Myocardial bridging associates with epicardial spasm

M. El Hirch-Morchid (Mainz)¹, R. Skyes (Clydebank)², D. Ang (Clydebank)², S. Biscaglia (Cona (FE))³, G. Campo (Ferrara)⁴, F. Crea (Rome)⁵, J. Escaned (Madrid)⁶, G. Esposito (Milan)⁷, D. Galante (Rom)⁸, H. Mejia-Renteria (Madrid)⁹, S. Miner (Toronto)¹⁰, J. Oreglia (Milan)¹¹, L. Di Serafino (Napoli)¹², M. Weferling (Bad Nauheim)¹³, A. M. Leone (Rome)⁵, C. Berry (Glasgow)¹⁴, T. Gori (Mainz)^15
1Universitätsmedizin Mainz Zentrum für Kardiologie Mainz, Deutschland; ²School of Cardiovascular and Metabolic Health, University of Glasgow Clydebank, Großbritannien; ³Azienda Ospedaliero-Universitaria S. Anna Cardiovascular Institute Cona (FE), Italien; ⁴Cardiovascular Institute Dipartimento di Medicina Traslazionale U.O. Cardiologia Ferrara, Italien; ⁵Catholic University of the Sacred Heart Agostino Gemelli Hospital Rome, Italien; ⁶Hospital Clinico San Carlos Madrid, Spanien; ⁷Division of Interventional Cardiology, De Gasperis Cardio Center ASST Grande Ospedale Metropolitano Niguarda Milan, Italien; ⁸Center of Excellence in Cardiovascular Rom, Italien; ⁹Department of Cardiology, Hospital Clinico San Carlos IDISSC, Universidad Complutense de Madrid Madrid, Spanien; ¹⁰Southlake Regional Health Centre Cardiology Toronto, Kanada; ¹¹De Gasperis Cardio Center ASST Grande Ospedale Metropolitano Niguarda Division of Interventional Cardiology Milan, Italien; ¹²Department of Advanced Biomedical Sciences, University of Naples Federico II Napoli, Italien; ¹³Kerckhoff Klinik GmbH Abteilung für Kardiologie Bad Nauheim, Deutschland; ¹⁴Golden Jubilee National Hospital, University of Glasgow School of Cardiovascular and Metabolic Health Glasgow, Großbritannien; ¹⁵Universitätsmedizin der Johannes Gutenberg-Universität Mainz Zentrum für Kardiologie Mainz, Deutschland

Background:
A myocardial bridge is an abnormal coronary artery course where a segment of a coronary artery runs within the myocardium, causing compression and mechanical irritation.
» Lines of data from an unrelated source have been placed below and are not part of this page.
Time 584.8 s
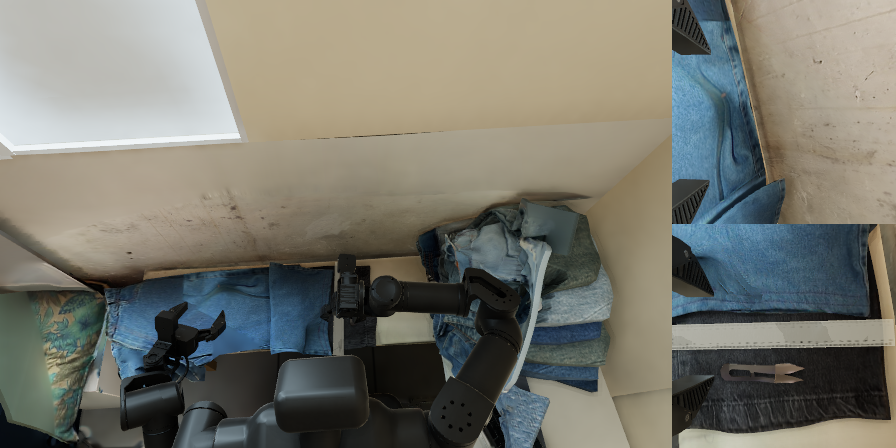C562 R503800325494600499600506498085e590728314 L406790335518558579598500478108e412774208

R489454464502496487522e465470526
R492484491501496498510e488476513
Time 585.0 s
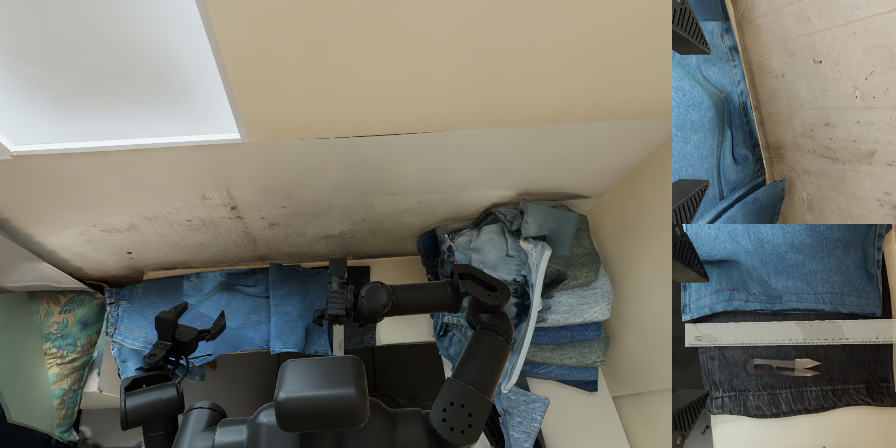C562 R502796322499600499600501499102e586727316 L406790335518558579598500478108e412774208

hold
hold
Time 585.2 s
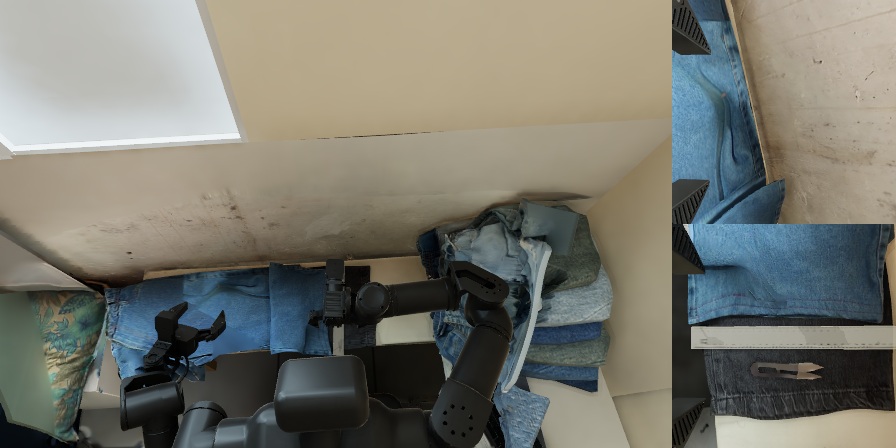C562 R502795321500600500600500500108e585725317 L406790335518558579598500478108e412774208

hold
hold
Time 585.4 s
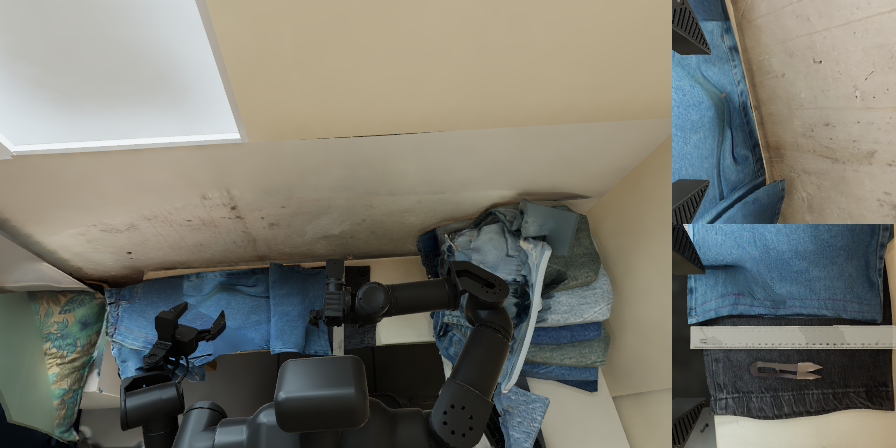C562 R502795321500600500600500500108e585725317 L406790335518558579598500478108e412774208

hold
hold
Previous studies have shown a correlation between myocardial bridges and epicardial coronary artery spasm.

Methods:
In an international multicenter cohort (Micro-SNAPE, NCT06125392) we analyzed 1,118 patients who underwent coronary angiography with physiological assessment. The diagnosis of acetylcholine-induced epicardial coronary artery spasm was based on Micro-SNAPE criteria. MB was adjudicated based on >50% systolic obstruction at angiography. Diagnoses and statistical analysis were performed by a core laboratory. Multivariable logistic regression was adjusted for demographic variables, cardiovascular risk factors, and medical history.

Results:
Among the 1,088 patients analyzed, 124 (11.3%) had a myocardial bridge. Epicardial spasm was observed in 189 patients (17.4%). Patients with myocardial bridges exhibited a higher prevalence of epicardial spasm compared to those without myocardial bridges (31.1% vs. 15.2%; p<0.001). In the adjusted regression model (n = 939 complete cases), an independent association between myocardial bridge and epicardial spasm was demonstrated (OR 2.59, 95% CI 1.62-4.16; p<0.001). Average marginal effects indicated a 12.7% absolute increase in the probability of spasm attributable to MB. In contrast, there was no association with microvascular spasm.

Conclusion:
The presence of myocardial bridges is an independent predictor of epicardial spasm. This supports the hypothesis that myocardial bridges may have a mechanistic role in the development of vasospastic angina.